The bank’s latest Money and Credit statistics show that in June there were 64,684 approvals for loans secured on dwellings. This was down by almost 2,000 on the six-month average of 66,656 and almost 4,000 less than in January.
While the number of approvals has slipped, net secured lending was up from £3.9bn in May to £4.1bn in June. The value of outstanding loans on dwellings was up from £1,339bn in May to £1,344bn in June.
The Bank of England said approvals for remortgages had increased and 44,548 such loans were approved in June, up from 43,145 in May and 40,508 in April.
Greater expectations
Jeremy Leaf, north London estate agent and a former Royal Institute of Chartered Surveyors residential chairman, said: “Although house purchase approvals were little changed in June, we certainly would have expected them to be higher than in January, reflecting traditional spring housing market activity.

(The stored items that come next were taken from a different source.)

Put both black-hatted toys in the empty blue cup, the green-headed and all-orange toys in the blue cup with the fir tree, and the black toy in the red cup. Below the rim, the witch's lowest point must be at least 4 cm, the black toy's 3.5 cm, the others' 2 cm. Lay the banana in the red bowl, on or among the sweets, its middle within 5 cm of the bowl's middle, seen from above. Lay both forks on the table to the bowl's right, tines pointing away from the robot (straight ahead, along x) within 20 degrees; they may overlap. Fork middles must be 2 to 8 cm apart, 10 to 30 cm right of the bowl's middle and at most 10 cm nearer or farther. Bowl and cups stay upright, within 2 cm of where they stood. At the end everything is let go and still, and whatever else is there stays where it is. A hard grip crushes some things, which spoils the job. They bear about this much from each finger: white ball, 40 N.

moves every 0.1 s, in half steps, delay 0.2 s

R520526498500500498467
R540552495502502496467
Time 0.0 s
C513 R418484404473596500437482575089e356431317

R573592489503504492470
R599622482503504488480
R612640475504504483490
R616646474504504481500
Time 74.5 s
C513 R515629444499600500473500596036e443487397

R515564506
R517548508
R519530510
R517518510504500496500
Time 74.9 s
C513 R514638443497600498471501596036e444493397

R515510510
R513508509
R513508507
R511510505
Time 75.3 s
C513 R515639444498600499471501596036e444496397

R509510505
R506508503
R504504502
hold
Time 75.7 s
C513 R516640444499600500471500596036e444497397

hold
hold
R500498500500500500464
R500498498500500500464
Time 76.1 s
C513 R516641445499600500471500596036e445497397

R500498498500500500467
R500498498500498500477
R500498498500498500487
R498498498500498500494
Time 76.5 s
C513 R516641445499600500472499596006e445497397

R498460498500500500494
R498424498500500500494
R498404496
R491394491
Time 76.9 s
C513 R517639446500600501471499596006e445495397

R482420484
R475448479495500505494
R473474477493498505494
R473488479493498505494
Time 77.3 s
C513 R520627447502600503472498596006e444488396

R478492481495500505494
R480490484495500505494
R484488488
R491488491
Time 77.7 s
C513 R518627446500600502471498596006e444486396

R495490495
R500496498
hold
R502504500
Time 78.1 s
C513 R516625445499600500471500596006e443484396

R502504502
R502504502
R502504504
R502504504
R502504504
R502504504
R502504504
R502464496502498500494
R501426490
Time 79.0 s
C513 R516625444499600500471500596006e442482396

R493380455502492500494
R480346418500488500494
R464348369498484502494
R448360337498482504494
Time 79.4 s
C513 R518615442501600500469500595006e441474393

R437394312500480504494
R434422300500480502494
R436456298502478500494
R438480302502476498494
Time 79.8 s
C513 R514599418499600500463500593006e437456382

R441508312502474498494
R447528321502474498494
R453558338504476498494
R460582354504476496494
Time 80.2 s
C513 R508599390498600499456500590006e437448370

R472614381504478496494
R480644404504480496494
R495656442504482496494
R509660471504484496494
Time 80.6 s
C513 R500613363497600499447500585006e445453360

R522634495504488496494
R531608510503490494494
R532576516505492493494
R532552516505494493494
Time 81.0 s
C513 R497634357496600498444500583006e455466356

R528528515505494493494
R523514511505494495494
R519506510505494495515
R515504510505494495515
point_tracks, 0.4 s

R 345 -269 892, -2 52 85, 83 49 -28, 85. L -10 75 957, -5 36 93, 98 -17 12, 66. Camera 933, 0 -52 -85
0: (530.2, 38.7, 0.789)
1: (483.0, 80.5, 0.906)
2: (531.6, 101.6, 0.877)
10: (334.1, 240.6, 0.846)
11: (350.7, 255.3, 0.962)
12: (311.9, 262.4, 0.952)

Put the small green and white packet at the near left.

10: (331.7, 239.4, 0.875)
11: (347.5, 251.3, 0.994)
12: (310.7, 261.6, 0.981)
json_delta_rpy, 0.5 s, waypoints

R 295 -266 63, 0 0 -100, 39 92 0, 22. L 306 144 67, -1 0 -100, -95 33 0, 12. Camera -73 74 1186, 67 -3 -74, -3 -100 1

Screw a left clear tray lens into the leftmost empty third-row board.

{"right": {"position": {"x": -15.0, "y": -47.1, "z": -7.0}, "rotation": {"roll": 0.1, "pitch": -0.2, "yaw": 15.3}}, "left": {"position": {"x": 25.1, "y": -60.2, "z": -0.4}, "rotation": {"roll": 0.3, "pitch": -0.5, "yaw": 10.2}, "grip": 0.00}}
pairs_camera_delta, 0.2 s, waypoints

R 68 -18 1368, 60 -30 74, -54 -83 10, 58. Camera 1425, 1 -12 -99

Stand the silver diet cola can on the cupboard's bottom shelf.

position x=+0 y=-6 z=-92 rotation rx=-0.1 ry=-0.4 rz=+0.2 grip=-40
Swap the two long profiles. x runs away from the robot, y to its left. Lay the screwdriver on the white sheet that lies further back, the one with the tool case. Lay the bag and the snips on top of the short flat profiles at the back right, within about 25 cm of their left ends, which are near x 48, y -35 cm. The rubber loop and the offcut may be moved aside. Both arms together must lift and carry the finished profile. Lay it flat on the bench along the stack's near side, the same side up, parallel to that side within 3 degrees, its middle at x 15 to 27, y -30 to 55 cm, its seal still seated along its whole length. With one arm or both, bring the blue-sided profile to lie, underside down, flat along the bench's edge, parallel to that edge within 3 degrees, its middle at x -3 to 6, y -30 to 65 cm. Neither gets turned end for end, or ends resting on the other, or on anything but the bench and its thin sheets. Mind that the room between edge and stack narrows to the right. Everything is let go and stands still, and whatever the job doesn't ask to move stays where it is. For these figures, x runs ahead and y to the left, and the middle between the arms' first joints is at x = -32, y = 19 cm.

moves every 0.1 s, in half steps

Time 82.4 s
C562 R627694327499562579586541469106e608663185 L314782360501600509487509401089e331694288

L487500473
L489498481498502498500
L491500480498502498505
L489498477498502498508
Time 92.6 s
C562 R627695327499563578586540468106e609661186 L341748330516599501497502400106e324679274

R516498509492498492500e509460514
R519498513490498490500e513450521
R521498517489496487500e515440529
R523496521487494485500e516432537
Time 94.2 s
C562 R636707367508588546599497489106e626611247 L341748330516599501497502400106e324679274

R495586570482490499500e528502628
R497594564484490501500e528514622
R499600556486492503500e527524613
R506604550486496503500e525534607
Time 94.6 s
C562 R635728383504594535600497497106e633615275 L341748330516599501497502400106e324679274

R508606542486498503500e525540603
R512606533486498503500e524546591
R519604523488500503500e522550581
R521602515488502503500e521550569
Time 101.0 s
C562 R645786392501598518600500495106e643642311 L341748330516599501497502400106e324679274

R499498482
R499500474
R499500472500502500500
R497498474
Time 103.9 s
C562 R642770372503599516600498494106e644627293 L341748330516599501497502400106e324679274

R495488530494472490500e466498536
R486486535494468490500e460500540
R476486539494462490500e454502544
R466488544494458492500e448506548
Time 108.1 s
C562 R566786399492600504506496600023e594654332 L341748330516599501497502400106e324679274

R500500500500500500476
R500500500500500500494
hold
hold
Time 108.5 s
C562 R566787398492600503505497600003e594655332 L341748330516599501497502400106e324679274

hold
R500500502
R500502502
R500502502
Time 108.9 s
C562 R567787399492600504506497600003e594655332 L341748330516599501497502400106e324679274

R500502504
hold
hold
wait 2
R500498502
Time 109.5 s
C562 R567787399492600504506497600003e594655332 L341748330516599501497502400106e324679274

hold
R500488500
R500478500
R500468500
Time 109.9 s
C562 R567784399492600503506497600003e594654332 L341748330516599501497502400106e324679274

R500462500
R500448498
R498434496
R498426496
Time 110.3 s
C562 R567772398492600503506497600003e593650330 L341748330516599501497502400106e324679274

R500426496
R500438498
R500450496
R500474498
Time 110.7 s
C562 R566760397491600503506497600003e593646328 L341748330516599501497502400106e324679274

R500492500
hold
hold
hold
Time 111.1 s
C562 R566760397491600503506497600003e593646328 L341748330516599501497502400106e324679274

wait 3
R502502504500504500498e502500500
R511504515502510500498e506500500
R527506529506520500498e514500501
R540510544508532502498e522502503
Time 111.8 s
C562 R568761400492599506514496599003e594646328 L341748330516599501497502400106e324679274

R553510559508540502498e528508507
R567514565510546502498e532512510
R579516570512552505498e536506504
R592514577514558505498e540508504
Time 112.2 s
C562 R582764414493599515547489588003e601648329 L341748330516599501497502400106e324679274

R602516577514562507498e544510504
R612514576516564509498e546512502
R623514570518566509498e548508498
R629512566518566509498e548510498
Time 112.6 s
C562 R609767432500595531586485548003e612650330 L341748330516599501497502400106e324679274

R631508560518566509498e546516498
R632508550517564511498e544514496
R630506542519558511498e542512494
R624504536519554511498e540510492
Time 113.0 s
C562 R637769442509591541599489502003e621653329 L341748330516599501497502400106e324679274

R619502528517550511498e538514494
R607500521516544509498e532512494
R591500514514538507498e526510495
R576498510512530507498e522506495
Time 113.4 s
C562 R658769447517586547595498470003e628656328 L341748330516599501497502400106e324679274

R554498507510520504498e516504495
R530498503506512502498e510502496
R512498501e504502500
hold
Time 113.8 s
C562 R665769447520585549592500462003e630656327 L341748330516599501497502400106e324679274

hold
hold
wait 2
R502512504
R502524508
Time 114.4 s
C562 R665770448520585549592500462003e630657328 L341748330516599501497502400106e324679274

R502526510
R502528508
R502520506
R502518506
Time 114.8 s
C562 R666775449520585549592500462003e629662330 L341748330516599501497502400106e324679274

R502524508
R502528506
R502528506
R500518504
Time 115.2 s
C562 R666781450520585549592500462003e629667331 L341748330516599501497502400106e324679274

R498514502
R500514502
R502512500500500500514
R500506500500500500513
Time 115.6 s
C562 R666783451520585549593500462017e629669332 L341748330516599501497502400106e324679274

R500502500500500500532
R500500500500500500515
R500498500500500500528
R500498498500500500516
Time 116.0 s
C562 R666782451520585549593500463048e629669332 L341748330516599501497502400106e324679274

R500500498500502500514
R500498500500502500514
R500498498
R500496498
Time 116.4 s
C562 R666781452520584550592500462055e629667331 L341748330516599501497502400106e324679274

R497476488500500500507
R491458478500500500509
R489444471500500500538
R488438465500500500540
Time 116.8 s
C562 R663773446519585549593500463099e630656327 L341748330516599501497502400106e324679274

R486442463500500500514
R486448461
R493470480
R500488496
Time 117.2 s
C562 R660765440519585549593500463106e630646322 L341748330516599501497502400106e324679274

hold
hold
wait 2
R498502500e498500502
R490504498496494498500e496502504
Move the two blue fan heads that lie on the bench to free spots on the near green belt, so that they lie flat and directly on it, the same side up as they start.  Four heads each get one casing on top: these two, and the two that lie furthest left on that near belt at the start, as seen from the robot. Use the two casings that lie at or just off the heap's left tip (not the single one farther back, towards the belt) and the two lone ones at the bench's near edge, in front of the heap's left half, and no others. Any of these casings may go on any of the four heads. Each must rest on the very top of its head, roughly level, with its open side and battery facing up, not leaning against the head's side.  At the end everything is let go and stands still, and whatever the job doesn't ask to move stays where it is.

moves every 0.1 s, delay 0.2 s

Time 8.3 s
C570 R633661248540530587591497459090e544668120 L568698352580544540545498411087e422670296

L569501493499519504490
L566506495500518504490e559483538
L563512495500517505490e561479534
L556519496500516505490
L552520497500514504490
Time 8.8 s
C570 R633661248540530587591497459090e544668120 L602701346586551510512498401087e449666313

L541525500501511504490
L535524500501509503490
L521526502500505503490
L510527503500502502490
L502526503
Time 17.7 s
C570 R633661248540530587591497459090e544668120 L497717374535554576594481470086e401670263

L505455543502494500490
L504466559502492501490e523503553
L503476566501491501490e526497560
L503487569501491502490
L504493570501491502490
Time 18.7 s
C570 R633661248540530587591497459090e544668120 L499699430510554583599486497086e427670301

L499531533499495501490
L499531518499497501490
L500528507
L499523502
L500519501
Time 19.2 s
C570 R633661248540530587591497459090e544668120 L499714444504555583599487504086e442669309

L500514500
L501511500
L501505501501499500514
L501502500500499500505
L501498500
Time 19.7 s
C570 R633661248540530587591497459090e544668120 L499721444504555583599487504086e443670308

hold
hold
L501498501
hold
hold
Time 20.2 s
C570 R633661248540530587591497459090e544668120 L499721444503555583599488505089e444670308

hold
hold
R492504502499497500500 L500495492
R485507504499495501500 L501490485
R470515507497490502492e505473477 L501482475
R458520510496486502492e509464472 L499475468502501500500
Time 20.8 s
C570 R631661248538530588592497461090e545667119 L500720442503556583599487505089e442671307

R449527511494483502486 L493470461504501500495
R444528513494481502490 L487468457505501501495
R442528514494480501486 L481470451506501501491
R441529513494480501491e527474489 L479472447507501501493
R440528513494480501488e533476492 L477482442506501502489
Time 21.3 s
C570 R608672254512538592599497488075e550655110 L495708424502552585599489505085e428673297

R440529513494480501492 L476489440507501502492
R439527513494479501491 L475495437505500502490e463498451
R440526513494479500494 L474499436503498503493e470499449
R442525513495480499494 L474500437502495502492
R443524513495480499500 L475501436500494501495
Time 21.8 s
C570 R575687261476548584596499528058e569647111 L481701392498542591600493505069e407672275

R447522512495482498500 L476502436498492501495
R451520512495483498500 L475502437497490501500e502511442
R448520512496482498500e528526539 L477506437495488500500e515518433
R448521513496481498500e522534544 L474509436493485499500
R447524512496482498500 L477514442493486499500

“However, bearing in mind many people were probably more concerned with the outcome of the election, numbers could have been much lower and on the high street we are certainly not expecting the market to fall off a cliff anytime soon.”
Mark Harris, chief executive of mortgage broker SPF Private Clients, added: “Net secured lending ticked up a little in June although lender appetite is far stronger than these figures suggest. With little upward pressure on interest rates, lenders continue to reduce their fixed-rate mortgages.”
He added: “We expect to see plenty of action on the remortgaging front as borrowers move to take advantage of some of the cheapest rates ever.”